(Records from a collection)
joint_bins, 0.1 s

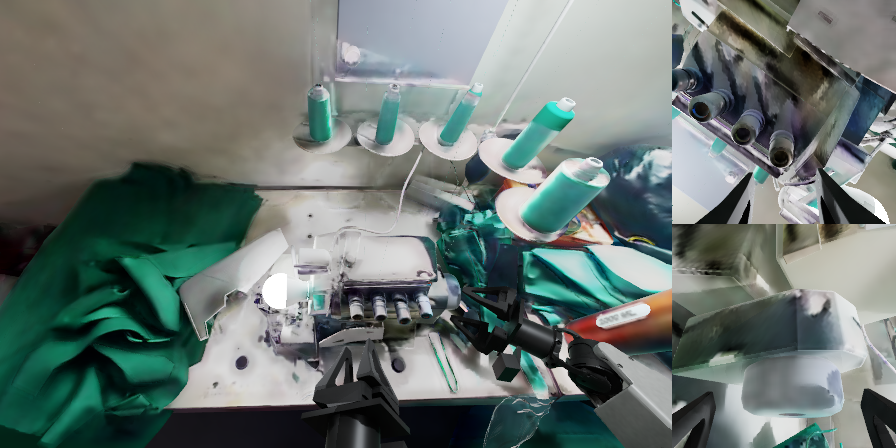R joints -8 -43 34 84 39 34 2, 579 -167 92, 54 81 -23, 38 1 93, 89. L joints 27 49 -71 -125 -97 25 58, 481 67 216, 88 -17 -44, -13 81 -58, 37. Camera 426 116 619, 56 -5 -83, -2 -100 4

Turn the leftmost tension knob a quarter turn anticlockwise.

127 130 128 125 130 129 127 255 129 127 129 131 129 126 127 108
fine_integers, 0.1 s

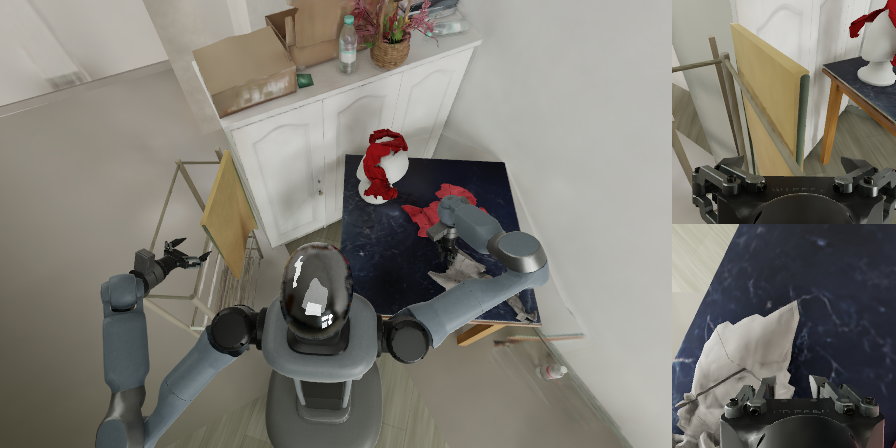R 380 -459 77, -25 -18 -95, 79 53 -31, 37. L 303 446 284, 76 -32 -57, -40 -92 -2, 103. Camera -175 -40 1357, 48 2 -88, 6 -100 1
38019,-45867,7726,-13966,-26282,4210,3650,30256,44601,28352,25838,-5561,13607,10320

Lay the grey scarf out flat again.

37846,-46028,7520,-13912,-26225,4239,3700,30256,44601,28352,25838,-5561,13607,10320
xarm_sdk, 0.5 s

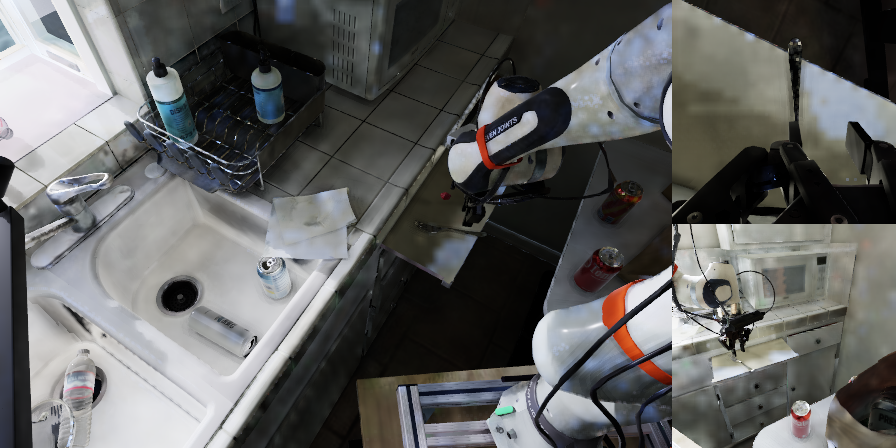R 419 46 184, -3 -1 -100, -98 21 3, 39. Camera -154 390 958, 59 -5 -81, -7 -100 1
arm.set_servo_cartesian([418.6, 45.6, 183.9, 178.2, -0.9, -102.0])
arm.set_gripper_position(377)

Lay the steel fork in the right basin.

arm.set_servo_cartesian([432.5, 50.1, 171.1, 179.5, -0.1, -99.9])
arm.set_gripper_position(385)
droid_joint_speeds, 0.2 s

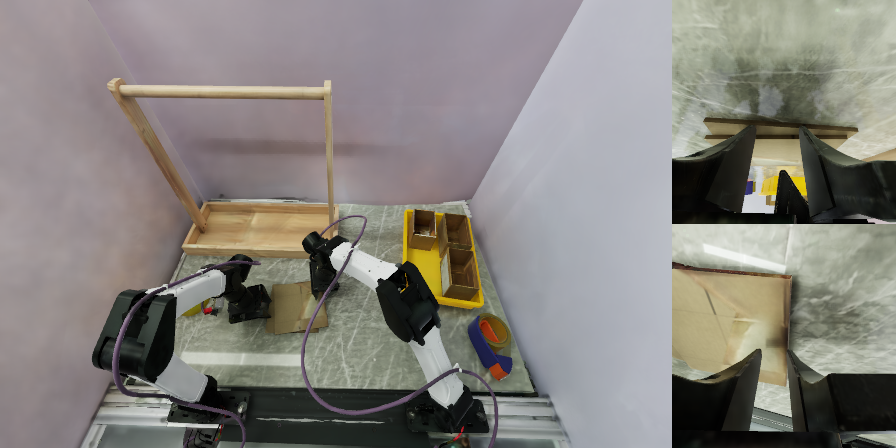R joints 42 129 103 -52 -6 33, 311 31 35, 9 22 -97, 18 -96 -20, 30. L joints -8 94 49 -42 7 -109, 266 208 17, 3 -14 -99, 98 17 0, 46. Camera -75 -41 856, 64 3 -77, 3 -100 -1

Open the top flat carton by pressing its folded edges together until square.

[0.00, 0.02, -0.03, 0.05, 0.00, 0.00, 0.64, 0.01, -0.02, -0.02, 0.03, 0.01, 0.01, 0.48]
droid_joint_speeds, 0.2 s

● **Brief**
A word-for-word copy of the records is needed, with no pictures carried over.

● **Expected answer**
joint_bins, 0.1 s

R joints -8 -43 34 84 39 34 2, 579 -167 92, 54 81 -23, 38 1 93, 89. L joints 27 49 -71 -125 -97 25 58, 481 67 216, 88 -17 -44, -13 81 -58, 37. Camera 426 116 619, 56 -5 -83, -2 -100 4

Turn the leftmost tension knob a quarter turn anticlockwise.

127 130 128 125 130 129 127 255 129 127 129 131 129 126 127 108
fine_integers, 0.1 s

R 380 -459 77, -25 -18 -95, 79 53 -31, 37. L 303 446 284, 76 -32 -57, -40 -92 -2, 103. Camera -175 -40 1357, 48 2 -88, 6 -100 1
38019,-45867,7726,-13966,-26282,4210,3650,30256,44601,28352,25838,-5561,13607,10320

Lay the grey scarf out flat again.

37846,-46028,7520,-13912,-26225,4239,3700,30256,44601,28352,25838,-5561,13607,10320
xarm_sdk, 0.5 s

R 419 46 184, -3 -1 -100, -98 21 3, 39. Camera -154 390 958, 59 -5 -81, -7 -100 1
arm.set_servo_cartesian([418.6, 45.6, 183.9, 178.2, -0.9, -102.0])
arm.set_gripper_position(377)

Lay the steel fork in the right basin.

arm.set_servo_cartesian([432.5, 50.1, 171.1, 179.5, -0.1, -99.9])
arm.set_gripper_position(385)
droid_joint_speeds, 0.2 s

R joints 42 129 103 -52 -6 33, 311 31 35, 9 22 -97, 18 -96 -20, 30. L joints -8 94 49 -42 7 -109, 266 208 17, 3 -14 -99, 98 17 0, 46. Camera -75 -41 856, 64 3 -77, 3 -100 -1

Open the top flat carton by pressing its folded edges together until square.

[0.00, 0.02, -0.03, 0.05, 0.00, 0.00, 0.64, 0.01, -0.02, -0.02, 0.03, 0.01, 0.01, 0.48]
droid_joint_speeds, 0.2 s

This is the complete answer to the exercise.